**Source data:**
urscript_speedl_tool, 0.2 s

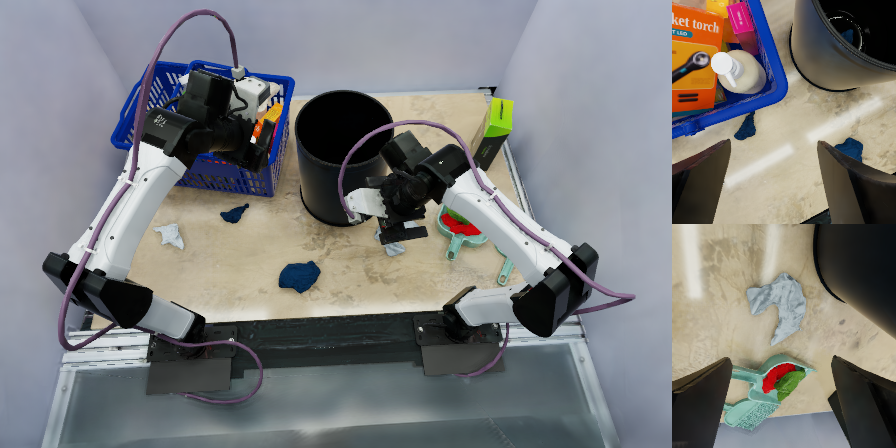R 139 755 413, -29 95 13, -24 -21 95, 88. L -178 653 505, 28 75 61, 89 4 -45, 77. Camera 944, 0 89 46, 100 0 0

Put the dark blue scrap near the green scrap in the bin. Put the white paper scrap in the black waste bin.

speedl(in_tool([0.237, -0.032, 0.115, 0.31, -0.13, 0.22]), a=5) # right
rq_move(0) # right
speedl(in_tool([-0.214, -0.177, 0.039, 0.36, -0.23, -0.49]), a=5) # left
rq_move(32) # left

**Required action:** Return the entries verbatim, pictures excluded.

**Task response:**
urscript_speedl_tool, 0.2 s

R 139 755 413, -29 95 13, -24 -21 95, 88. L -178 653 505, 28 75 61, 89 4 -45, 77. Camera 944, 0 89 46, 100 0 0

Put the dark blue scrap near the green scrap in the bin. Put the white paper scrap in the black waste bin.

speedl(in_tool([0.237, -0.032, 0.115, 0.31, -0.13, 0.22]), a=5) # right
rq_move(0) # right
speedl(in_tool([-0.214, -0.177, 0.039, 0.36, -0.23, -0.49]), a=5) # left
rq_move(32) # left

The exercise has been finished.